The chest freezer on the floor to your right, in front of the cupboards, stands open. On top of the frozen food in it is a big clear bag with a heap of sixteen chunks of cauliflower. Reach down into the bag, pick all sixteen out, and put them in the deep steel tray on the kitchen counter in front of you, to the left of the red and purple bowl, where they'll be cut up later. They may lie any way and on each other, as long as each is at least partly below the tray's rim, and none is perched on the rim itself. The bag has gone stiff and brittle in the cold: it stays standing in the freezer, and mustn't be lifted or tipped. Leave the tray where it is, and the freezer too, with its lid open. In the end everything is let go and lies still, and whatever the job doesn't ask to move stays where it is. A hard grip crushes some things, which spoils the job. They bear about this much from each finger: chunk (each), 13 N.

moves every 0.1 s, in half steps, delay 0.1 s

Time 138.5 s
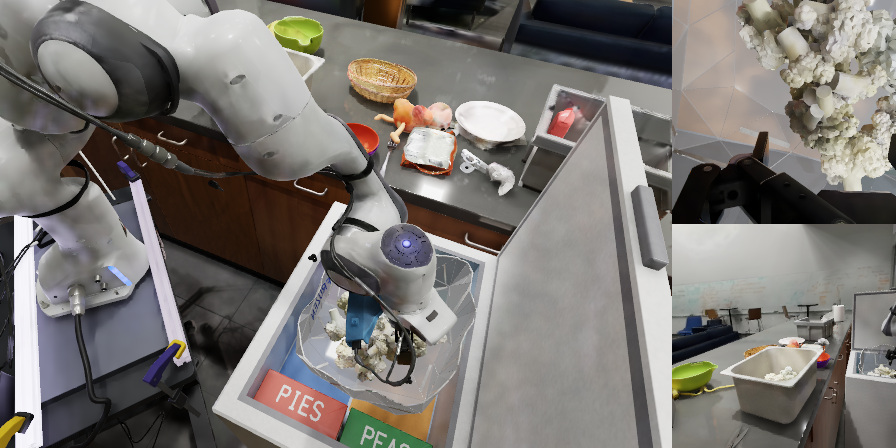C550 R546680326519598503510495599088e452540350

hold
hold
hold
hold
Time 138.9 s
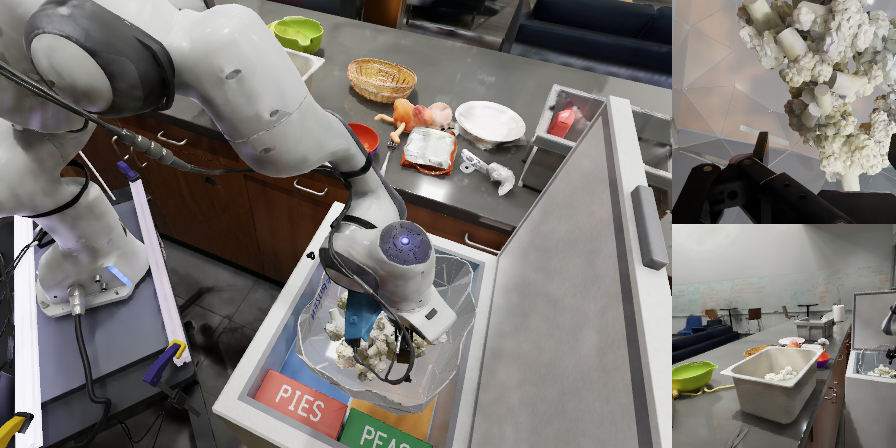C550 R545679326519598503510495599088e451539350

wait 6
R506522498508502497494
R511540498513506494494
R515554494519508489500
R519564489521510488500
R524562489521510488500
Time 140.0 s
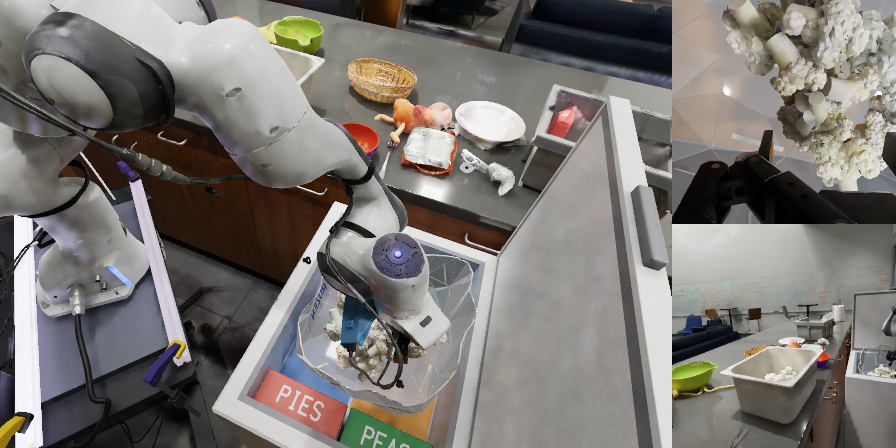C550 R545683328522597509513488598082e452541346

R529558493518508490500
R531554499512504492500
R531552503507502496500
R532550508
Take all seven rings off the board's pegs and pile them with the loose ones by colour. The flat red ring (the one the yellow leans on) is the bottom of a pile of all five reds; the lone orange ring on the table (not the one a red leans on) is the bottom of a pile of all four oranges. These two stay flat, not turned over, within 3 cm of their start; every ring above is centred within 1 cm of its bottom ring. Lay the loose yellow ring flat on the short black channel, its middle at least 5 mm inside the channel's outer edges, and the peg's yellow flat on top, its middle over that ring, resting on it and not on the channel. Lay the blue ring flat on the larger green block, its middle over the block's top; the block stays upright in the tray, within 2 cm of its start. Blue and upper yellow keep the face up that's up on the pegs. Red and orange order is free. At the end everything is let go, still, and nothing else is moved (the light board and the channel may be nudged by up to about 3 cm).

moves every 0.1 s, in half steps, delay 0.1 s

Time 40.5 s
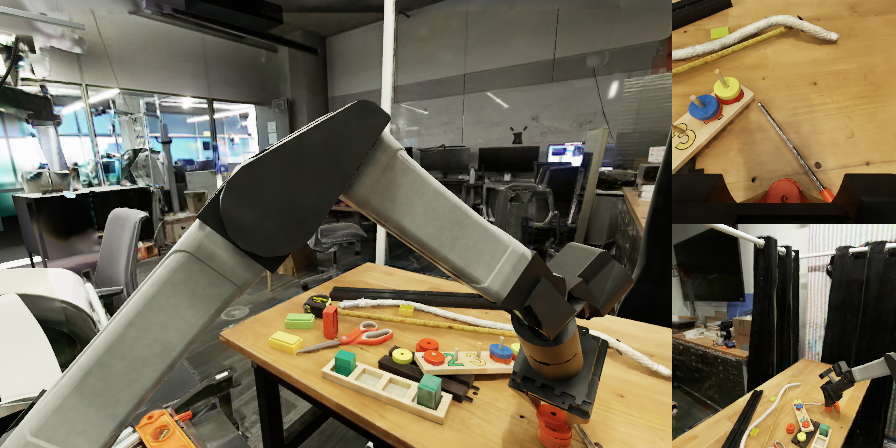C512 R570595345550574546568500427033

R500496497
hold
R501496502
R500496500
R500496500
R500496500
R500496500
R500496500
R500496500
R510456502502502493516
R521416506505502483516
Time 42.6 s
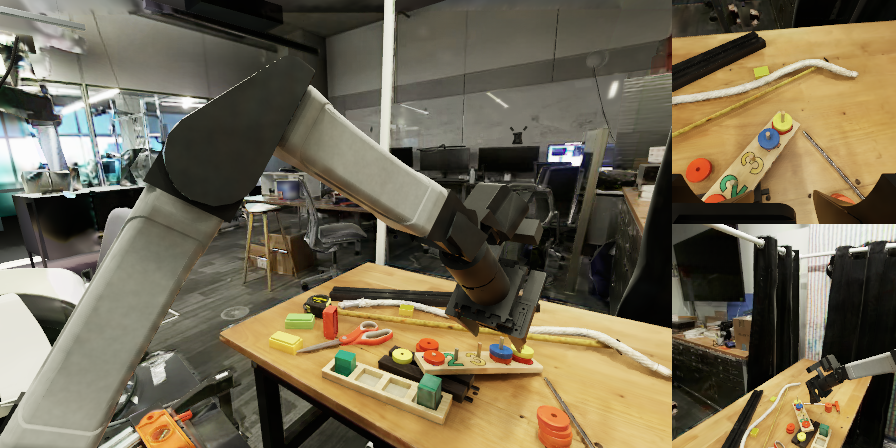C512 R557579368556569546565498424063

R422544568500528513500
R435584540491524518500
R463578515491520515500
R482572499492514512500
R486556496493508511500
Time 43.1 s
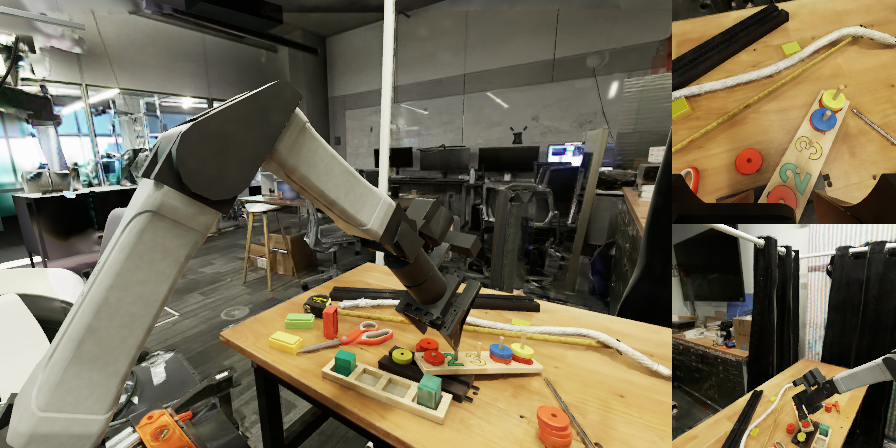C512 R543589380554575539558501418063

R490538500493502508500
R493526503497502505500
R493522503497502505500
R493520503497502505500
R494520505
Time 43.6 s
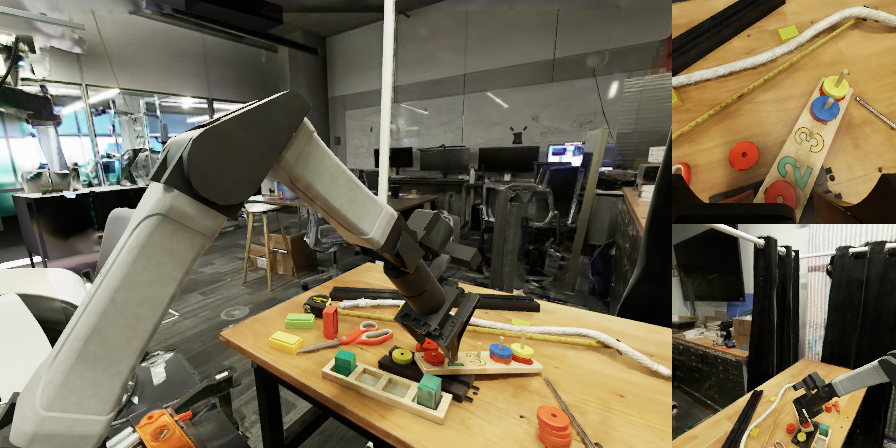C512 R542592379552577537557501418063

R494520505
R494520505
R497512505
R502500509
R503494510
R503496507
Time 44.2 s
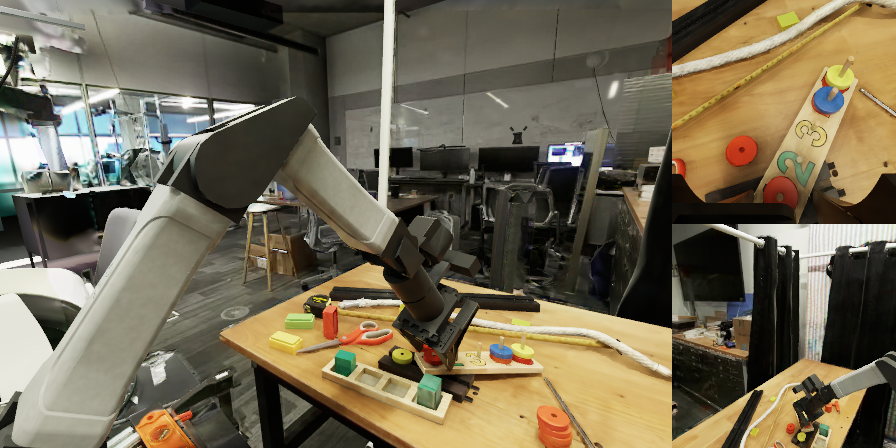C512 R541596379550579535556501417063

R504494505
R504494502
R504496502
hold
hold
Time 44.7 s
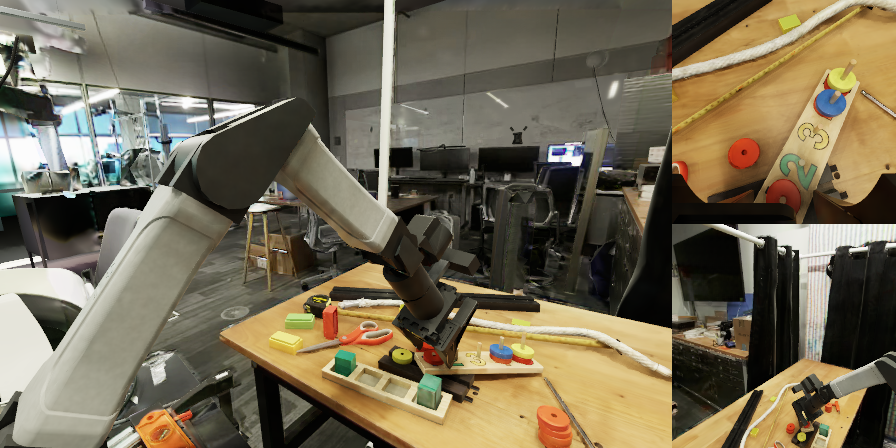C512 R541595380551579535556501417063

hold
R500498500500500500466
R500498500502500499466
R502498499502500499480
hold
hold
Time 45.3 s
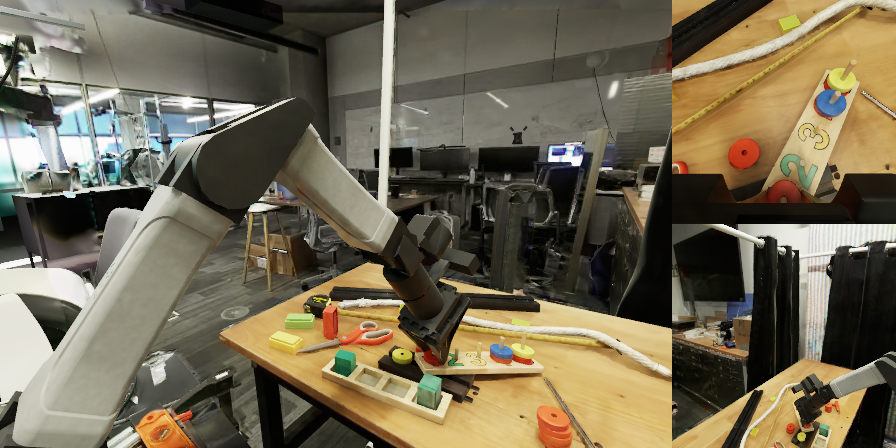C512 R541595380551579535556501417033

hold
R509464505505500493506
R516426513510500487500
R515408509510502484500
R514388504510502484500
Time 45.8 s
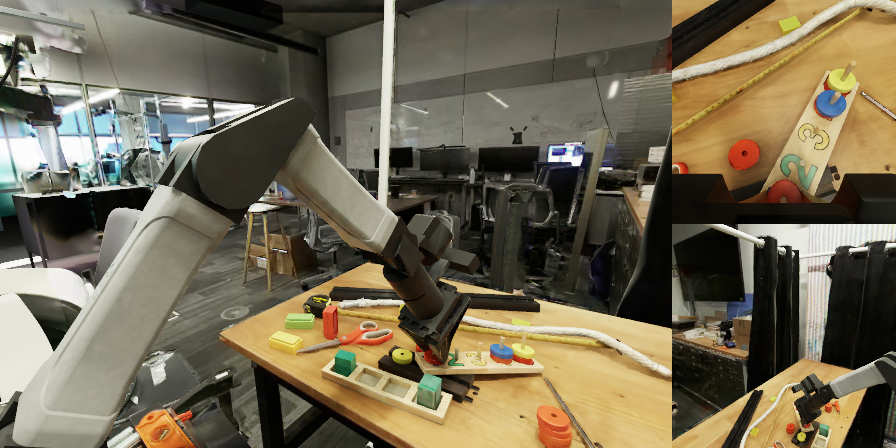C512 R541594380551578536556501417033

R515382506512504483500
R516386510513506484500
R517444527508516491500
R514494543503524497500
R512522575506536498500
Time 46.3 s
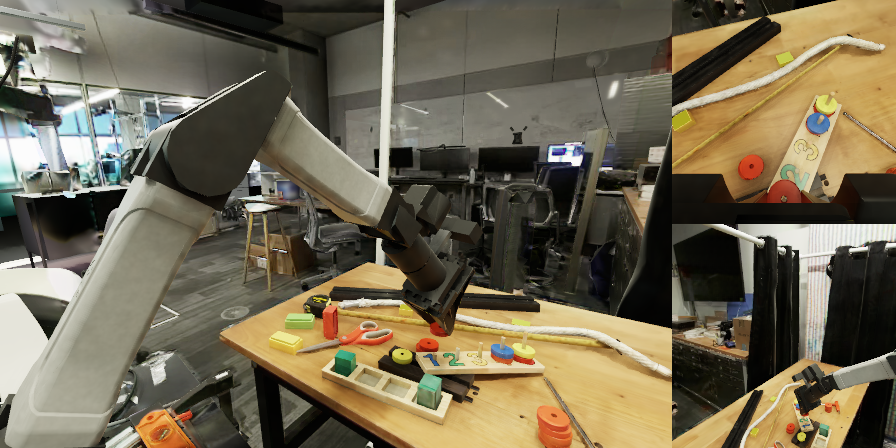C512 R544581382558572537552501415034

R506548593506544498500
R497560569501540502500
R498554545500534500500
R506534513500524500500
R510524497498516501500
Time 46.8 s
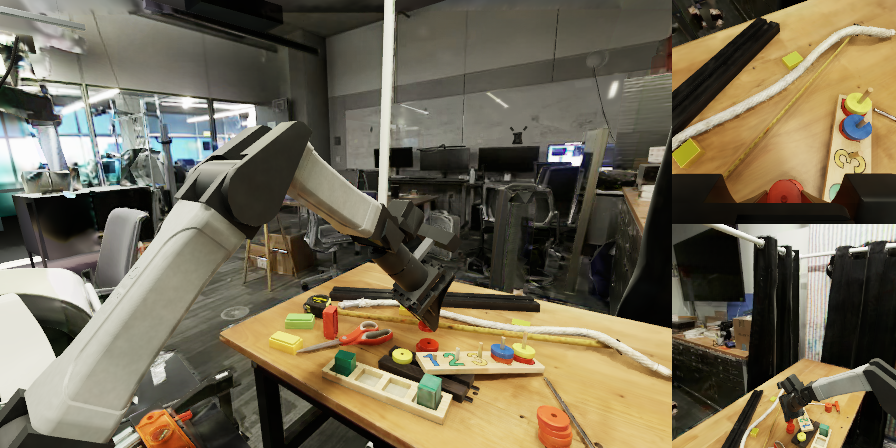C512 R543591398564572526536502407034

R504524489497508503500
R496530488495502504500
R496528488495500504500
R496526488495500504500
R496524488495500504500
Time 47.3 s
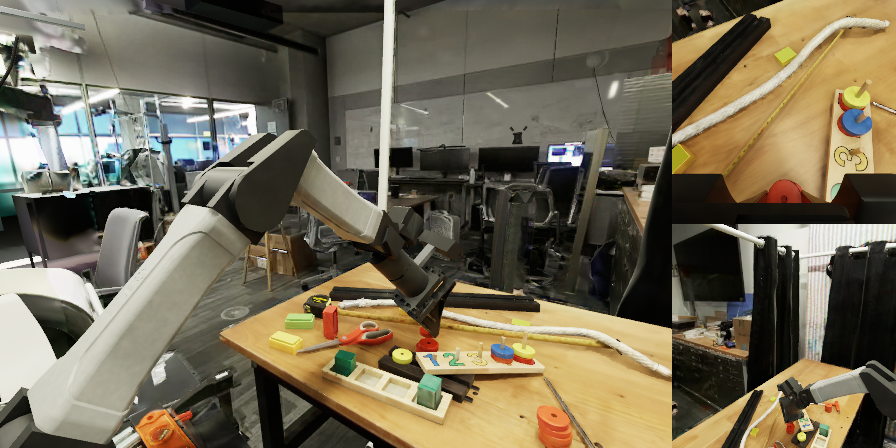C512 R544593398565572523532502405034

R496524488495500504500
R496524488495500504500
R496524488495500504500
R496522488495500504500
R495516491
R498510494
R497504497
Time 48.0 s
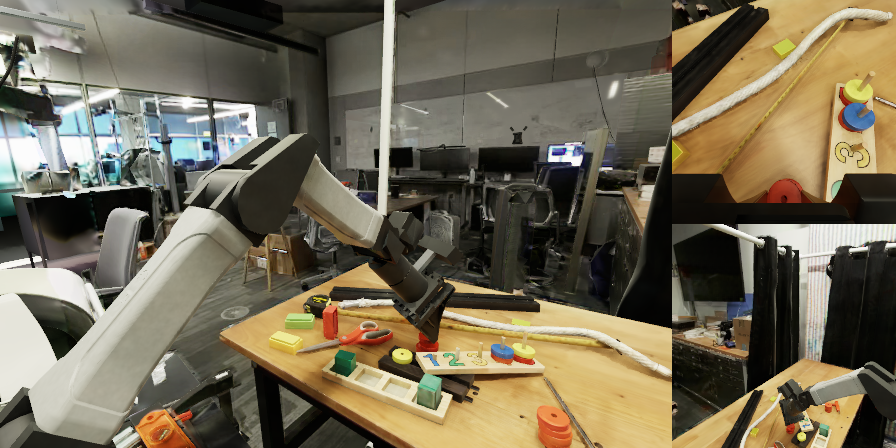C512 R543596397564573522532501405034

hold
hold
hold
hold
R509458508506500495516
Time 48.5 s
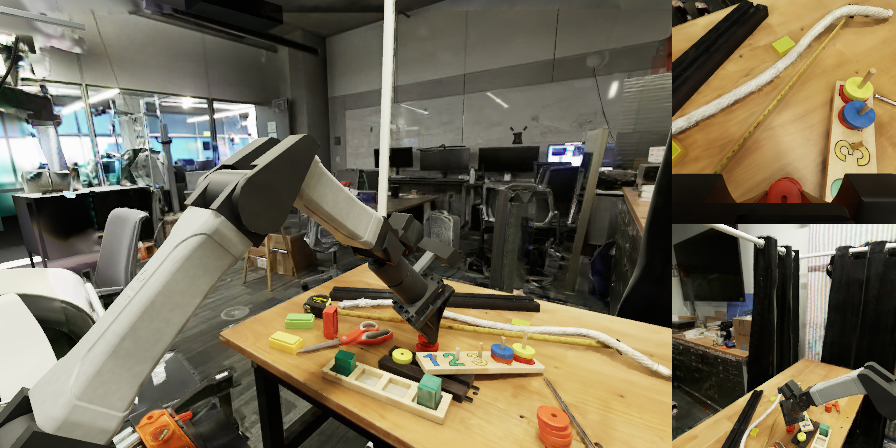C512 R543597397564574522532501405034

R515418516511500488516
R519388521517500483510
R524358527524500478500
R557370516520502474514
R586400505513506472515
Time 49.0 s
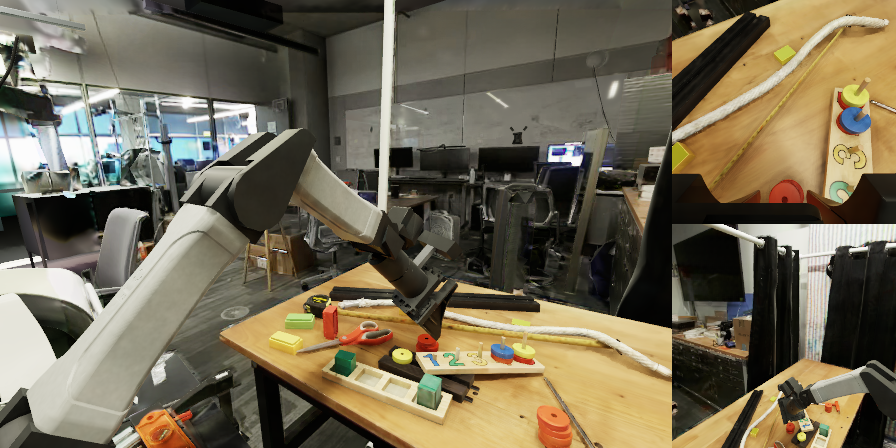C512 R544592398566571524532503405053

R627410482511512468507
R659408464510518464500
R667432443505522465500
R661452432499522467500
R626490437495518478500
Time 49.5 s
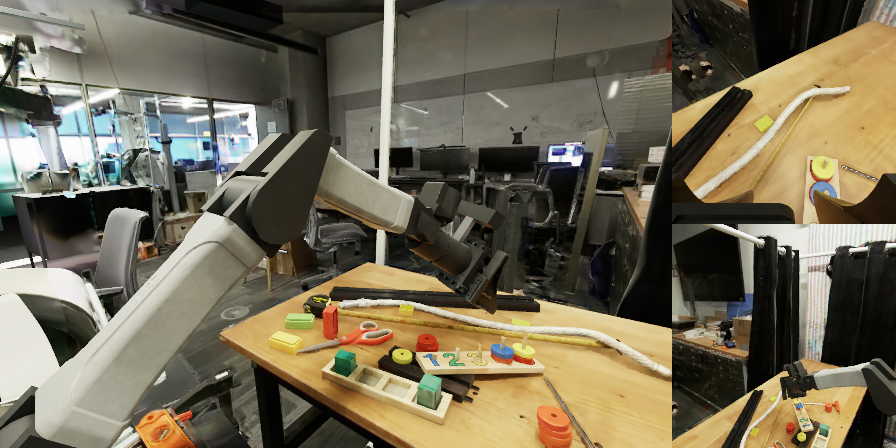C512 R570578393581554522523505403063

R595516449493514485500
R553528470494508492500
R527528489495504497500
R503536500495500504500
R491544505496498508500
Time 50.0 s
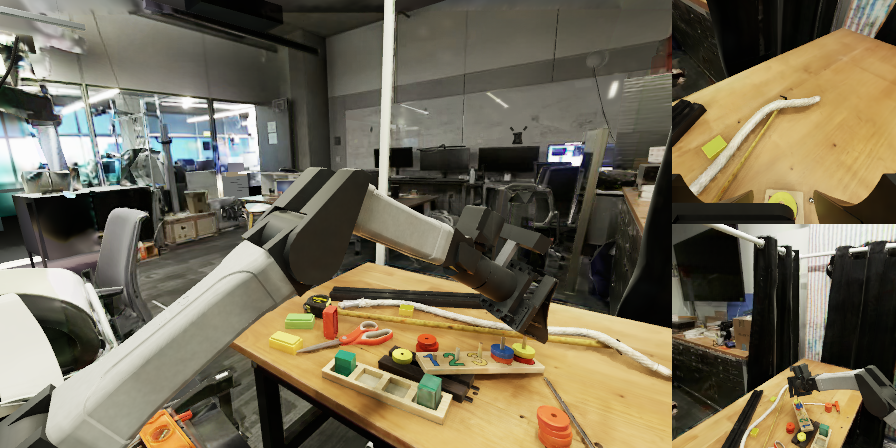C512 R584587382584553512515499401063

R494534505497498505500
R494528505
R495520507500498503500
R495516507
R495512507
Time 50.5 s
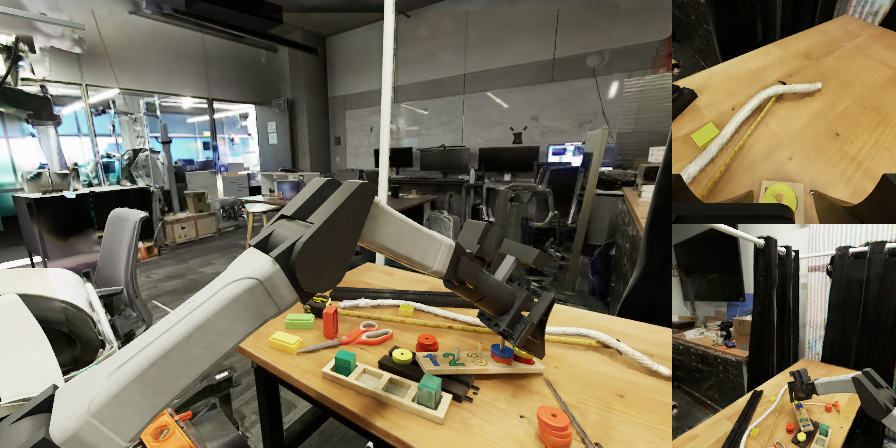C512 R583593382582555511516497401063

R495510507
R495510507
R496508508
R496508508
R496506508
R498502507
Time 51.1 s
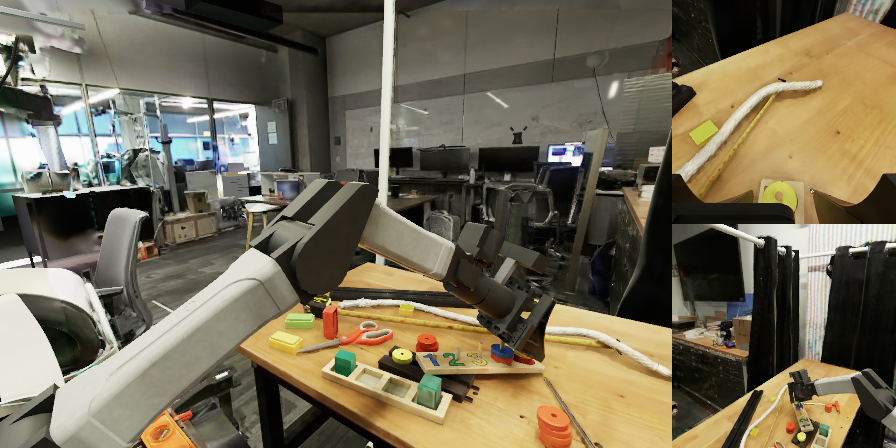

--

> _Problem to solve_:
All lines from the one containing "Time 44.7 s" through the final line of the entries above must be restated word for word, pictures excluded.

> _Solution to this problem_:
Time 44.7 s
C512 R541595380551579535556501417063

hold
R500498500500500500466
R500498500502500499466
R502498499502500499480
hold
hold
Time 45.3 s
C512 R541595380551579535556501417033

hold
R509464505505500493506
R516426513510500487500
R515408509510502484500
R514388504510502484500
Time 45.8 s
C512 R541594380551578536556501417033

R515382506512504483500
R516386510513506484500
R517444527508516491500
R514494543503524497500
R512522575506536498500
Time 46.3 s
C512 R544581382558572537552501415034

R506548593506544498500
R497560569501540502500
R498554545500534500500
R506534513500524500500
R510524497498516501500
Time 46.8 s
C512 R543591398564572526536502407034

R504524489497508503500
R496530488495502504500
R496528488495500504500
R496526488495500504500
R496524488495500504500
Time 47.3 s
C512 R544593398565572523532502405034

R496524488495500504500
R496524488495500504500
R496524488495500504500
R496522488495500504500
R495516491
R498510494
R497504497
Time 48.0 s
C512 R543596397564573522532501405034

hold
hold
hold
hold
R509458508506500495516
Time 48.5 s
C512 R543597397564574522532501405034

R515418516511500488516
R519388521517500483510
R524358527524500478500
R557370516520502474514
R586400505513506472515
Time 49.0 s
C512 R544592398566571524532503405053

R627410482511512468507
R659408464510518464500
R667432443505522465500
R661452432499522467500
R626490437495518478500
Time 49.5 s
C512 R570578393581554522523505403063

R595516449493514485500
R553528470494508492500
R527528489495504497500
R503536500495500504500
R491544505496498508500
Time 50.0 s
C512 R584587382584553512515499401063

R494534505497498505500
R494528505
R495520507500498503500
R495516507
R495512507
Time 50.5 s
C512 R583593382582555511516497401063

R495510507
R495510507
R496508508
R496508508
R496506508
R498502507
Time 51.1 s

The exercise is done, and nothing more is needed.